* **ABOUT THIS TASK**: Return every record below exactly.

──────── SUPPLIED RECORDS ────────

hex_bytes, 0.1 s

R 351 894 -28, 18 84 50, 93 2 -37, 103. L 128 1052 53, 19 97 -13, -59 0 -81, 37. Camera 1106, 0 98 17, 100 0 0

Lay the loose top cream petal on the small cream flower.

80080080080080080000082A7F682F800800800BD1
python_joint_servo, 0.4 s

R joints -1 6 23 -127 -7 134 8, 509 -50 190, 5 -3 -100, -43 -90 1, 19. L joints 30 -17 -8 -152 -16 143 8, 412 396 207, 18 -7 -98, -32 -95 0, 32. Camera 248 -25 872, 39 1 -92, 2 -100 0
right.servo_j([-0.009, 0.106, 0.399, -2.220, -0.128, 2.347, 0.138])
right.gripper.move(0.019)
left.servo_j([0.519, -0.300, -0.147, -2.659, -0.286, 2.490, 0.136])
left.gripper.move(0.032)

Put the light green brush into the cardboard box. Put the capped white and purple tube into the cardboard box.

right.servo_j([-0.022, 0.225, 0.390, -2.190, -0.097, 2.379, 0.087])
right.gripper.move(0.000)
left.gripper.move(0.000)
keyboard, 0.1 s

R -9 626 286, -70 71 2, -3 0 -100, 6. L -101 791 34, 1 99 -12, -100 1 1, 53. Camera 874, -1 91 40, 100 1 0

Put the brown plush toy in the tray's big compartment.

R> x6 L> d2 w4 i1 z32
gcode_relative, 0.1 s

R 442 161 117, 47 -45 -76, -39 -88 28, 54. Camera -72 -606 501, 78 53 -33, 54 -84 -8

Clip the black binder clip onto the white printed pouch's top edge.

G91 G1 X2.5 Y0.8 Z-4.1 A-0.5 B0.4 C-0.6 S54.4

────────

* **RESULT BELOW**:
hex_bytes, 0.1 s

R 351 894 -28, 18 84 50, 93 2 -37, 103. L 128 1052 53, 19 97 -13, -59 0 -81, 37. Camera 1106, 0 98 17, 100 0 0

Lay the loose top cream petal on the small cream flower.

80080080080080080000082A7F682F800800800BD1
python_joint_servo, 0.4 s

R joints -1 6 23 -127 -7 134 8, 509 -50 190, 5 -3 -100, -43 -90 1, 19. L joints 30 -17 -8 -152 -16 143 8, 412 396 207, 18 -7 -98, -32 -95 0, 32. Camera 248 -25 872, 39 1 -92, 2 -100 0
right.servo_j([-0.009, 0.106, 0.399, -2.220, -0.128, 2.347, 0.138])
right.gripper.move(0.019)
left.servo_j([0.519, -0.300, -0.147, -2.659, -0.286, 2.490, 0.136])
left.gripper.move(0.032)

Put the light green brush into the cardboard box. Put the capped white and purple tube into the cardboard box.

right.servo_j([-0.022, 0.225, 0.390, -2.190, -0.097, 2.379, 0.087])
right.gripper.move(0.000)
left.gripper.move(0.000)
keyboard, 0.1 s

R -9 626 286, -70 71 2, -3 0 -100, 6. L -101 791 34, 1 99 -12, -100 1 1, 53. Camera 874, -1 91 40, 100 1 0

Put the brown plush toy in the tray's big compartment.

R> x6 L> d2 w4 i1 z32
gcode_relative, 0.1 s

R 442 161 117, 47 -45 -76, -39 -88 28, 54. Camera -72 -606 501, 78 53 -33, 54 -84 -8

Clip the black binder clip onto the white printed pouch's top edge.

G91 G1 X2.5 Y0.8 Z-4.1 A-0.5 B0.4 C-0.6 S54.4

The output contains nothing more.